The retaining device according to the invention results in another essential advantage because plate springs 22 can be made relatively weak and this reduces frictional force on the swash plate. The reason for this is that hollow pistons 10 are under high pressure and exert a reaction force on sliding disk 15 and thus also on retaining plate 18 toward swash plate 14. The pistons that exert suction forces or act on the inertial forces directed away from swash plate 14 are thus pressed toward swash plate 14 by retaining plate 17.
In order to further reduce the friction of the relative movement of sliding disk 15 on swash plate 14 and of slide shoe plates 13 on sliding disk 15, the cylindrical passages 8 are connected through the hollow piston interior and channels (not shown) in the slide shoes with hydrostatic relief grooves 23 which are provided on the side of sliding disk 15 facing swash plate 14. The slide shoe plates 13 are also hydrostatically relieved through these channels on the side facing the swash plate.
The side of sliding disk 15 which faces swash plate 14 is provided with a shaped annular running surface 24 having a width smaller than the diameter of slide shoe plates 13. Nevertheless, the surface of running surface 24 which is available for hydrostatic relief is essentially just as large as the sum of the individual surfaces of slide shoe plates 13. The swash plate can thus be made smaller with the hydrostatic relief remaining the same which reduces the dimensions and the weight of the axial piston machine.

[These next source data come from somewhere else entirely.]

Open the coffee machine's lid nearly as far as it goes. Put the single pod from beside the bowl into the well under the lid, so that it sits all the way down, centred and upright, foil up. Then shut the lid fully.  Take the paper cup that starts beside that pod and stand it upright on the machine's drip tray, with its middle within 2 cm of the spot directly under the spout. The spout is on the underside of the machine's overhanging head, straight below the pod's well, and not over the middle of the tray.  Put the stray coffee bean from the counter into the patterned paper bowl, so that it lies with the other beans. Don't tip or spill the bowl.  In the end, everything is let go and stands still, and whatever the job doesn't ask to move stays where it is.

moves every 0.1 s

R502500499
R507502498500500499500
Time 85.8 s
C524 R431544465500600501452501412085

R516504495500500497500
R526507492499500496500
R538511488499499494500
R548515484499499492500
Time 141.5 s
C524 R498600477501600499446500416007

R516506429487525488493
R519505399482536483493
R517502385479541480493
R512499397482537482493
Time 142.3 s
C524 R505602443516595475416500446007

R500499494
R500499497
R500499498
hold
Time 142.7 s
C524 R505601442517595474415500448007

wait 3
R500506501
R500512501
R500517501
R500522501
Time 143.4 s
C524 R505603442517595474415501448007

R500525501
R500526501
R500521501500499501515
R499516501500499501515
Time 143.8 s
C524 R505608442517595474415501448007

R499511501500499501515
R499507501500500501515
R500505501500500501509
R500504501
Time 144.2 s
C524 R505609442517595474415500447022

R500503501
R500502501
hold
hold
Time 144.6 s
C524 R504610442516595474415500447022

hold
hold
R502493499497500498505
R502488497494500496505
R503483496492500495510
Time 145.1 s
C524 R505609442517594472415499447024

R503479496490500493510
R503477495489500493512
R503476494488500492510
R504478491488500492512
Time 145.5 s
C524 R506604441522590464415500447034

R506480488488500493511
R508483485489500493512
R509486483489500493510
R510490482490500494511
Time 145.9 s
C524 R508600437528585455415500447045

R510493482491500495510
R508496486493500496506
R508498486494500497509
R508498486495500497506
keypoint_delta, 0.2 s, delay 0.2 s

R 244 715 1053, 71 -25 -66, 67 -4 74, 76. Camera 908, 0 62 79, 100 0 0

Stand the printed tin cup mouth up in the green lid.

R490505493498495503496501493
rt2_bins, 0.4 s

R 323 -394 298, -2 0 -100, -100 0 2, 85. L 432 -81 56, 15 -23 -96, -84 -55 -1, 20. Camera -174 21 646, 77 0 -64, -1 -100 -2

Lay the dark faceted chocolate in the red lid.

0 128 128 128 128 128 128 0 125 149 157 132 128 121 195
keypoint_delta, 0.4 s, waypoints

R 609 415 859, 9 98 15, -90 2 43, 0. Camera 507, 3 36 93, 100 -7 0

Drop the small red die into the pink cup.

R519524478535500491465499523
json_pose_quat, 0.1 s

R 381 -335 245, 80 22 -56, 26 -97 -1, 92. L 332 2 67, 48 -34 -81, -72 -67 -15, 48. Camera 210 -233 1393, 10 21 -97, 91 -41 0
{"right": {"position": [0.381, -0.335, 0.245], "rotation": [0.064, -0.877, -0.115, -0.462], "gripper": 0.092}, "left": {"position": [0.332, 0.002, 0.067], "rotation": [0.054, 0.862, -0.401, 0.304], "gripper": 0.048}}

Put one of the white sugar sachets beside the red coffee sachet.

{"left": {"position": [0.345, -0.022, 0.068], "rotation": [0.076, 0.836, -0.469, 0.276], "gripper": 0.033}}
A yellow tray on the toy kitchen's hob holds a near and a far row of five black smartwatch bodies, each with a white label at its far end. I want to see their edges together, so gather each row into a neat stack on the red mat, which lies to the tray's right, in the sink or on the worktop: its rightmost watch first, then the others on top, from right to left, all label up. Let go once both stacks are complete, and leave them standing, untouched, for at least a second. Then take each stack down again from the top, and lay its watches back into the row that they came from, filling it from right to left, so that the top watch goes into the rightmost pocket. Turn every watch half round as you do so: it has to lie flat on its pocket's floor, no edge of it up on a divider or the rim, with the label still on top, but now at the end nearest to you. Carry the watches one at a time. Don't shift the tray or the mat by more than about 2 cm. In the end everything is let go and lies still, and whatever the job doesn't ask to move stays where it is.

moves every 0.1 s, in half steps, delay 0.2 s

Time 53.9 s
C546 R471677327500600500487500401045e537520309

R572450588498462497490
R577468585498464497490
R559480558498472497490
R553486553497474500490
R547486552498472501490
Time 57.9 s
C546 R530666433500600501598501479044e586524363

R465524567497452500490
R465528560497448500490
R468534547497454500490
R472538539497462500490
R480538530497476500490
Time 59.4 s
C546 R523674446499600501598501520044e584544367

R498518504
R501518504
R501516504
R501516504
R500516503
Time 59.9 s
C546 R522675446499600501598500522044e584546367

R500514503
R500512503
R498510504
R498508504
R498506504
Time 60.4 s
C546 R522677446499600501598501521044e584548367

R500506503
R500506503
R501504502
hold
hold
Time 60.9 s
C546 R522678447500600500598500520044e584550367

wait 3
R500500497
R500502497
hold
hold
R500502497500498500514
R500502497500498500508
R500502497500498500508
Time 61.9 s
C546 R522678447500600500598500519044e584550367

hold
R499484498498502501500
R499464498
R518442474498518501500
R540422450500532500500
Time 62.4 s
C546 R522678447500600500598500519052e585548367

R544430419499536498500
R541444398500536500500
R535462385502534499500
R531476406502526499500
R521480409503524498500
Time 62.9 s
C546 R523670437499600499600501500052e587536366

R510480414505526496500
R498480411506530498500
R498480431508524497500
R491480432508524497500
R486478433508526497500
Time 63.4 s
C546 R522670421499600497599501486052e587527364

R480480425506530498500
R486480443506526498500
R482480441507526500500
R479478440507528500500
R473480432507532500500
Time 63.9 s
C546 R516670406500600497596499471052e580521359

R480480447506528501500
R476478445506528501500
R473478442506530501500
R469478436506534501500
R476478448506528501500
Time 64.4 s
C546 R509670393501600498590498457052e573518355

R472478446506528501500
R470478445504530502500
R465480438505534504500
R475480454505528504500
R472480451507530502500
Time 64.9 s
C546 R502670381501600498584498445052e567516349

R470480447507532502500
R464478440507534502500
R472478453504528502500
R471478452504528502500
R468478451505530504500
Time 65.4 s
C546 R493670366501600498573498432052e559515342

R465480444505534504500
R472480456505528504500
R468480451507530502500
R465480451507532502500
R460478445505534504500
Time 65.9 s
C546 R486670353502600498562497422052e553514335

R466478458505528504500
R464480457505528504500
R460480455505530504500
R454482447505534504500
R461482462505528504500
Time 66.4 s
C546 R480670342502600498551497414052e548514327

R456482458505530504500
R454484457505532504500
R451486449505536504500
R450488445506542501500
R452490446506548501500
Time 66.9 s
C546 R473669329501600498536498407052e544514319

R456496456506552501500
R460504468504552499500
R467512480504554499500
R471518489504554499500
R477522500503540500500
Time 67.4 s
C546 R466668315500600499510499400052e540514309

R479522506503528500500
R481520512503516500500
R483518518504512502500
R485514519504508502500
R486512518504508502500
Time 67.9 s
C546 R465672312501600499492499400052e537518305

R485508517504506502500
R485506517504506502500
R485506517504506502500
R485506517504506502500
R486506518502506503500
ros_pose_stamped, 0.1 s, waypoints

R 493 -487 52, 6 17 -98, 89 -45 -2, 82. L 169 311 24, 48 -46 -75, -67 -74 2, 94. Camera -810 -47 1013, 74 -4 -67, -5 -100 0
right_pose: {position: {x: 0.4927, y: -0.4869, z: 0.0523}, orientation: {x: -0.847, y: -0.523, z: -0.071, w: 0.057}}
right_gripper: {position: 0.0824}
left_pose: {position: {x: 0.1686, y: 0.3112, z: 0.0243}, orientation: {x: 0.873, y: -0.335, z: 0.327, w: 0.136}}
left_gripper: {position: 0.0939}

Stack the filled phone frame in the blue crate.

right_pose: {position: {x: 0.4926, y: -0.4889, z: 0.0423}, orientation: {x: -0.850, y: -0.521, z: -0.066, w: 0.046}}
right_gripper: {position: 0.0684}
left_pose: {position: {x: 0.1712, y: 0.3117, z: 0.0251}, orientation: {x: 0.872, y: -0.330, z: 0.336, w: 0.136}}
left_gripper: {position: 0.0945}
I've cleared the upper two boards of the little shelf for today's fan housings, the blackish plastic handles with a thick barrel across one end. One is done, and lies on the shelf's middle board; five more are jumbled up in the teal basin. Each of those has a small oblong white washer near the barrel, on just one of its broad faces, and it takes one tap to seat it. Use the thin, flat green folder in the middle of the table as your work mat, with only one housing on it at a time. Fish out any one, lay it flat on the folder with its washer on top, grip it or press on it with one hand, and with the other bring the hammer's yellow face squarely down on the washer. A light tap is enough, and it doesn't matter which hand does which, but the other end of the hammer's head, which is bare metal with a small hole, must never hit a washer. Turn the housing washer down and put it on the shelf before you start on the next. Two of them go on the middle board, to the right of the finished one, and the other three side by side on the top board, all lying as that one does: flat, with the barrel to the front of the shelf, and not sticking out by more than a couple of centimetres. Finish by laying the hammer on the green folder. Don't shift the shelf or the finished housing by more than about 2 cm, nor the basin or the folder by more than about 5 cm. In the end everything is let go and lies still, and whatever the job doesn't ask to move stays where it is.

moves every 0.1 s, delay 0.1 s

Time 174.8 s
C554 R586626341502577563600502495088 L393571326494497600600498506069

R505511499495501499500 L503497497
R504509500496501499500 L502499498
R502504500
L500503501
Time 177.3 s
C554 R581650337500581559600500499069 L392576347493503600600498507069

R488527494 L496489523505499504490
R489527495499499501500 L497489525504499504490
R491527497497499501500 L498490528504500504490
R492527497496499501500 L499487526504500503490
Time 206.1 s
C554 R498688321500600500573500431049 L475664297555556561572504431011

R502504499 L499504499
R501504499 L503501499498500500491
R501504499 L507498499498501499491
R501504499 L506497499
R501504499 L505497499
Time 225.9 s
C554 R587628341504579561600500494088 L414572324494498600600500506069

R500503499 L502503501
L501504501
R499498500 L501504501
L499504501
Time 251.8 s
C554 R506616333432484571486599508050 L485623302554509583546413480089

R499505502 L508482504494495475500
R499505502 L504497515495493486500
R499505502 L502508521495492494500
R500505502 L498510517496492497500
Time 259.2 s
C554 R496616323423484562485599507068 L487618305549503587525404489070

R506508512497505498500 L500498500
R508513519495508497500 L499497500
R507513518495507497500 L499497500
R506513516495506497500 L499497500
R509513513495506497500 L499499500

Additionally, swash plate 14 can be swung more rapidly due to the smaller inertial forces.
FIGS. 5 and 6 of the drawings show the connection between retaining plate 17, spacing disk 18 and sliding disk 15 by a flanging arrangement. The outer edge of the retaining plate 17 envelopes and retains the outer edges of spacing disk 18 and sliding disk 15. The production and assembly is simplified by the flanging arrangement because no connecting bolts or rivets are necessary.
In the embodiment shown in FIGS. 7 and 8 of the drawings, the outer edge of spacing disk 18 envelopes and retains both the retaining plate 17 and the sliding disk 15 on the outer diameter.
In the embodiment shown in FIGS. 9-11 of the drawings, the spacing disk is formed as a part of a retaining plate 17a. For this purpose, retaining plate 17a has axial recesses 25 for receiving the slide shoe plates. The connection between retaining plate 17a and sliding disk 15 is by a flanging arrangement of the outer edge of retaining plate 17a. The number of individual components is reduced in this embodiment.
The embodiment shown in FIGS. 12-14 of the drawings is similar to that shown in FIGS. 9-11 of the drawings, except that the function of the spacing disk is performed by axial protrusions 26 extending from the inner surface of retaining plate 17a. The connection with the sliding disk 15 is also formed by a flanging arrangement.
The foregoing describes a preferred embodiment of the invention and is given by way of example only. The invention is not limited to any of the specific features described herein, but includes all such variations thereof within the scope of the appended claims.